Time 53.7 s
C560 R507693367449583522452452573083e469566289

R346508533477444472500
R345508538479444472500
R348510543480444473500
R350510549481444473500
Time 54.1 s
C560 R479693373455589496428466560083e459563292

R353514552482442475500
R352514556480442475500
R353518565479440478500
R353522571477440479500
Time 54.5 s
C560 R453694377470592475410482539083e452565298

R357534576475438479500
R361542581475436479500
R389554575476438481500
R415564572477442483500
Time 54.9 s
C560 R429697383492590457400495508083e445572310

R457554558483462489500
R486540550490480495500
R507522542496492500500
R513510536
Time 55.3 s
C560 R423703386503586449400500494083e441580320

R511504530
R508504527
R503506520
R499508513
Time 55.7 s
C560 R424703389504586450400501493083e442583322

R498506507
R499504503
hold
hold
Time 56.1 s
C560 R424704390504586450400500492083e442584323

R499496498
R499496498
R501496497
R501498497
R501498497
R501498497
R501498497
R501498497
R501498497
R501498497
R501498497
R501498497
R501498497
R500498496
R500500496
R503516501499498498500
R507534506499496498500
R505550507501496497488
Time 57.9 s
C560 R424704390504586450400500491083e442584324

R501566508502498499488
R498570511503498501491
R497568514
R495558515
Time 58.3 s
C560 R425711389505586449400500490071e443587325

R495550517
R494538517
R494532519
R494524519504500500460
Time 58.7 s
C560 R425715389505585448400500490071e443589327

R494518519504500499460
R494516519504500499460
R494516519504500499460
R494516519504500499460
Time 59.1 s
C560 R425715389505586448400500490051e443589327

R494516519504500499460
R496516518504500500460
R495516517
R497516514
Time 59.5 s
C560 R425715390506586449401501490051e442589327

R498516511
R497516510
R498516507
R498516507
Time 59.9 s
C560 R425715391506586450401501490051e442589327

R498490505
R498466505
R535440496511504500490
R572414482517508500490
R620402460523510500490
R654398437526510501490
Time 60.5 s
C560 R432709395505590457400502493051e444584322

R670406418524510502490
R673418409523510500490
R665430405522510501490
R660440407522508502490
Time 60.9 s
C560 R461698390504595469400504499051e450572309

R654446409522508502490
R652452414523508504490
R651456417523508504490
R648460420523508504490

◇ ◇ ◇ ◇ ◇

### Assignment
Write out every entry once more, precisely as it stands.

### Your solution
Time 53.7 s
C560 R507693367449583522452452573083e469566289

R346508533477444472500
R345508538479444472500
R348510543480444473500
R350510549481444473500
Time 54.1 s
C560 R479693373455589496428466560083e459563292

R353514552482442475500
R352514556480442475500
R353518565479440478500
R353522571477440479500
Time 54.5 s
C560 R453694377470592475410482539083e452565298

R357534576475438479500
R361542581475436479500
R389554575476438481500
R415564572477442483500
Time 54.9 s
C560 R429697383492590457400495508083e445572310

R457554558483462489500
R486540550490480495500
R507522542496492500500
R513510536
Time 55.3 s
C560 R423703386503586449400500494083e441580320

R511504530
R508504527
R503506520
R499508513
Time 55.7 s
C560 R424703389504586450400501493083e442583322

R498506507
R499504503
hold
hold
Time 56.1 s
C560 R424704390504586450400500492083e442584323

R499496498
R499496498
R501496497
R501498497
R501498497
R501498497
R501498497
R501498497
R501498497
R501498497
R501498497
R501498497
R501498497
R500498496
R500500496
R503516501499498498500
R507534506499496498500
R505550507501496497488
Time 57.9 s
C560 R424704390504586450400500491083e442584324

R501566508502498499488
R498570511503498501491
R497568514
R495558515
Time 58.3 s
C560 R425711389505586449400500490071e443587325

R495550517
R494538517
R494532519
R494524519504500500460
Time 58.7 s
C560 R425715389505585448400500490071e443589327

R494518519504500499460
R494516519504500499460
R494516519504500499460
R494516519504500499460
Time 59.1 s
C560 R425715389505586448400500490051e443589327

R494516519504500499460
R496516518504500500460
R495516517
R497516514
Time 59.5 s
C560 R425715390506586449401501490051e442589327

R498516511
R497516510
R498516507
R498516507
Time 59.9 s
C560 R425715391506586450401501490051e442589327

R498490505
R498466505
R535440496511504500490
R572414482517508500490
R620402460523510500490
R654398437526510501490
Time 60.5 s
C560 R432709395505590457400502493051e444584322

R670406418524510502490
R673418409523510500490
R665430405522510501490
R660440407522508502490
Time 60.9 s
C560 R461698390504595469400504499051e450572309

R654446409522508502490
R652452414523508504490
R651456417523508504490
R648460420523508504490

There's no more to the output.